Retomo aqui algumas idéias referentes às atitudes que
devem estar presentes em quem cuida de enfermos, seja em casa, seja no
hospital.
Vejamos algumas
delas entre outras.
Compaixão: é a capacidade de colocar-se no lugar do outro e sentir
com ele. Não dar-lhe a impressão que está só e entregue à sua própria
dor.
Toque da carícia essencial: tocar o outro é
devolver-lhe a certeza de que pertence à nossa humanidade. O toque da
carícia é uma manifestação de amor. Muitas vezes, a doença é um sinal de
que o paciente quer se comunicar, falar e ser ouvido. Quer identificar um
sentido na doença. O enfermeiro ou a enfermeira ou médico e a médica podem
ajudá-lo a se abrir e a falar. Testemunha uma enfermeira: “Quando te toco, te
cuido; quando te cuido, te toco; se és um idoso, te cuido quando estás cansado;
te toco quando te abraço; te toco quando estás chorando; te cuido quando não
estás mais podendo andar".
Assistência
judiciosa: O paciente precisa de ajuda, e a enfermeira ou o enfermeiro
deseja cuidar. A convergência destes dois movimentos gera a reciprocidade
e a superação do sentimento de uma relação desigual. A assistência deve ser
judiciosa: tudo o que o paciente pode fazer, incentivá-lo a fazer, e
assisti-lo somente quando já não o pode fazer por si mesmo.
Devolver-lhe
a confiança na vida: O que o
paciente mais deseja é recuperar a saúde. Daí ser decisivo devolver-lhe a
confiança na vida: em suas energias interiores, físicas, psíquicas e
espirituais, pois elas atuam como verdadeiras medicinas. Incentivar gestos
simbólicos, carregados de afeto. Não raro, os desenhos que a filhinha traz para
o pai doente suscitam nele tanta energia e comoção que equivale a um coquetel
de vitaminas.
Fazê-lo
acolher a condição humana: Normalmente o paciente se interroga perplexo: “por que isso
foi acontecer comigo, exatamente agora que tudo na vida estava dando
certo? Por que, jovem ainda, sou acometido de grave doença?
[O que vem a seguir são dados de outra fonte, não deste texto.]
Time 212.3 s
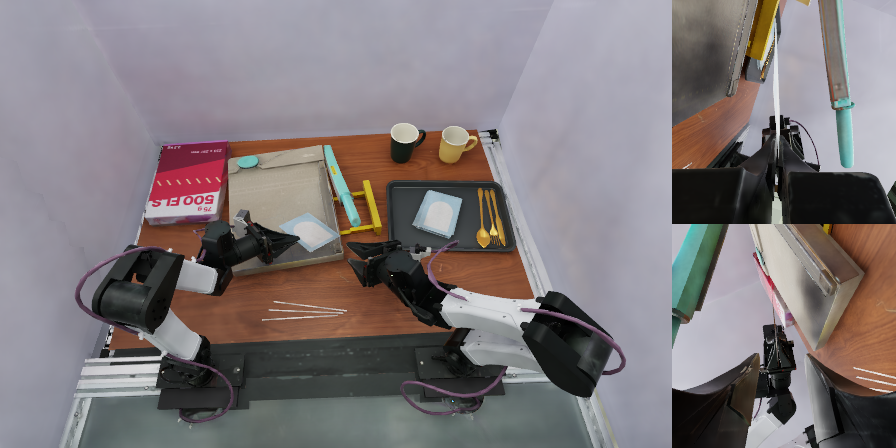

"Tais questonamentos remetem a uma reflexão humilde
sobre a condition
humaine que é, em todo o momento, exposta a riscos e a
vulnerabilidades inesperadas.
Quem é sadio sempre pode ficar doente. E toda doença remete à saúde, que é o valor de referência
maior. Mas não conseguimos saltar por cima de nossa sombra e não há como não
acolher a vida assim como é: sadia e enferma, bem sucedida e fragilizada,
ardendo por vida e tendo que aceitar eventuais doenças e, no limite, a própria
morte.
É nestes momentos que os pacientes fazem profundas
revisões de vida. Não se contentam
apenas com as explicações
científicas (sempre necessárias), dadas pelo corpo médico mas anseiam
por um sentido que
surge a partir de um diálogo profundo com seu self ou
da palavra sábia de um parente, de um sacerdote, de um pastor ou de uma pessoa
espiritual. Resgatam, então, valores cotidianos que antes sequer percebiam,
redefinem seu desenho de vida e amadurecem. E acabam tendo paz.
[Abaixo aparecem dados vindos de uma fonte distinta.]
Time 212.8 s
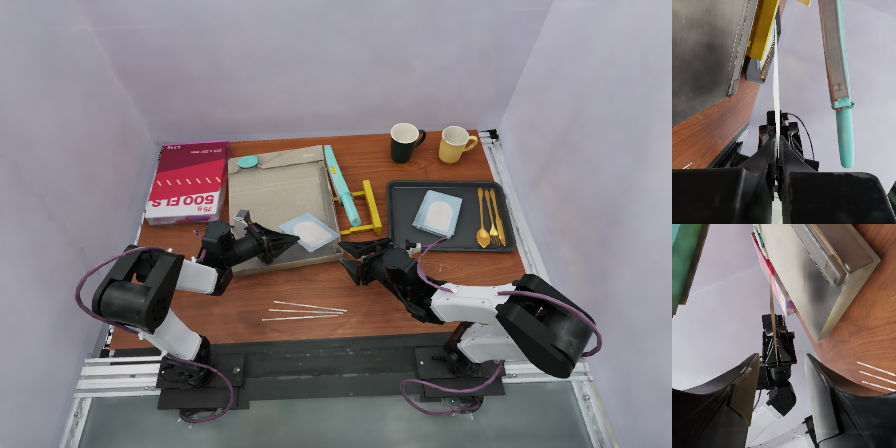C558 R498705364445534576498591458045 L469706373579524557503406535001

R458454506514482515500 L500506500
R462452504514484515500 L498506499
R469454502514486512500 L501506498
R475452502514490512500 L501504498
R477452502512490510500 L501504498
Acompanhá-lo na grande travesia: Há um momento
inevitável que todos, mesmo a pessoa mais idosa do mundo, devem morrer. É a lei
da vida, sujeita à morte: uma travessia decisiva. Ela deve ser preparada por
toda uma vida que se guiou por valores morais generosos, responsáveis e
benfazejos.
Mas, para a grande maioria, a morte é sofrida como um
assalto e um seqüestro, gerando sentimento de impotência. E então dá-se
conta de que, finalmente, deve se entregar.
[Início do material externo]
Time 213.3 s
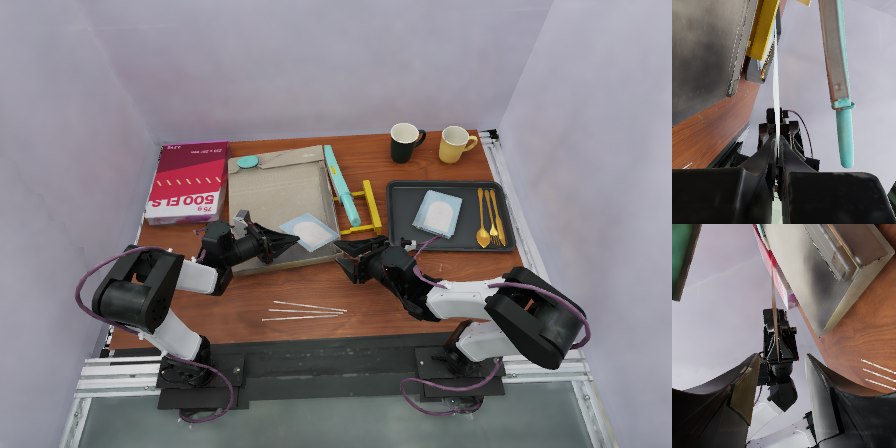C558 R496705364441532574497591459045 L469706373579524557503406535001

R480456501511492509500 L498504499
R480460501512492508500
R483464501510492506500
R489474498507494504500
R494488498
A presença discreta, respeitosa da enfermeira ou do
enfermeiro ou do parente próximo ou da amiga, pegando-lhe a mão,
sussurrando-lhe palavras de conforto e de coragem, convidando-o a ir ao
encontro da Luz e ao seio de Deus, que é Pai e Mãe de bondade, podem fazer com
que o moribundo saia da vida sereno e agradecido pela existência que
viveu.
Sussurrar-lhe ao ouvido, se possui uma referência
religiosa, as palavras tão consoladoras de São João: Se
teu coração te acusa, saibas que Deus é maior que teu coração (3,20). Pode
entregar-se tranquilamente a Deus, cujo coração é de puro amor e de
misericórdia. Morrer é cair nos braços de Deus.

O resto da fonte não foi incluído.